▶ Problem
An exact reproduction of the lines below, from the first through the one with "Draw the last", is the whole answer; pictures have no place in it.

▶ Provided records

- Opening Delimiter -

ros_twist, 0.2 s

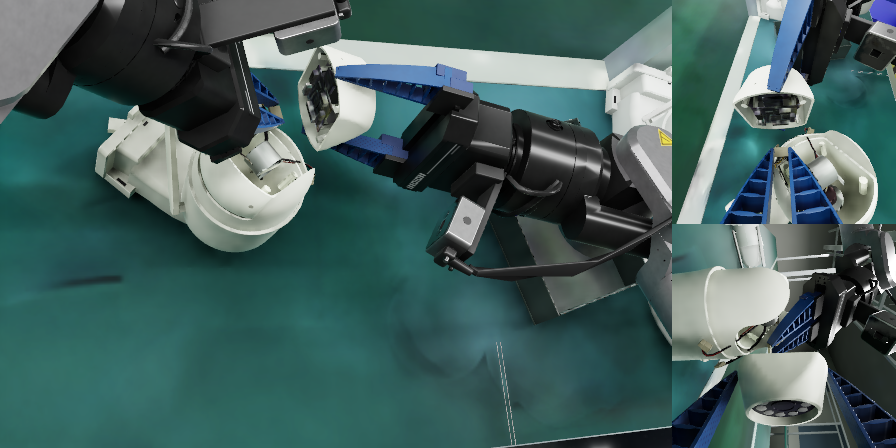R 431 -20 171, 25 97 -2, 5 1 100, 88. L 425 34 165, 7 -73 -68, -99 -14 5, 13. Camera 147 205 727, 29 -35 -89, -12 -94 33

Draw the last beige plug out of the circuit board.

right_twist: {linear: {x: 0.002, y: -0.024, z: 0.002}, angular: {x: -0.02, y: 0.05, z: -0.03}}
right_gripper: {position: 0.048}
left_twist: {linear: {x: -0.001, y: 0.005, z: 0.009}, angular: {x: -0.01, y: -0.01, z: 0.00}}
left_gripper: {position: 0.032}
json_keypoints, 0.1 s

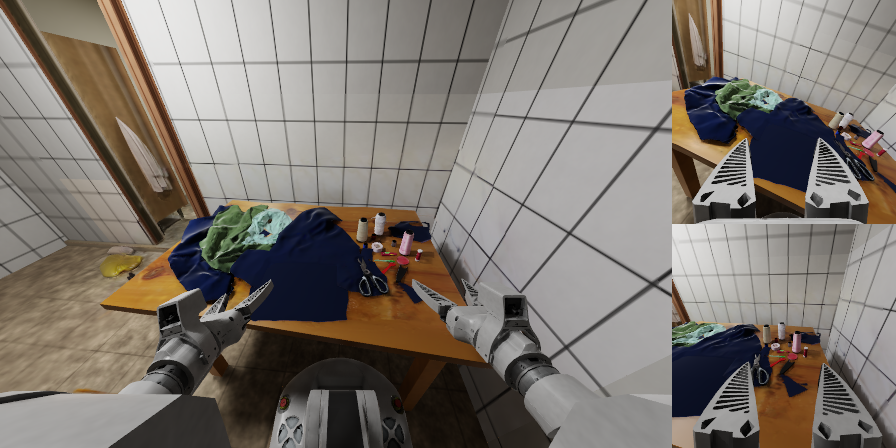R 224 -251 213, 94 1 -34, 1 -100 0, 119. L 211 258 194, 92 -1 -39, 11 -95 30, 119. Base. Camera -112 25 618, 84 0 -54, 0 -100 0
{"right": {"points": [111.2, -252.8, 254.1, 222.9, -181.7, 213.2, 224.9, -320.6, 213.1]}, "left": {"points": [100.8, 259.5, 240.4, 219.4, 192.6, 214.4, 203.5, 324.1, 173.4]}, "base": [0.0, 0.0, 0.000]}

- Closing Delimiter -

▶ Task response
ros_twist, 0.2 s

R 431 -20 171, 25 97 -2, 5 1 100, 88. L 425 34 165, 7 -73 -68, -99 -14 5, 13. Camera 147 205 727, 29 -35 -89, -12 -94 33

Draw the last beige plug out of the circuit board.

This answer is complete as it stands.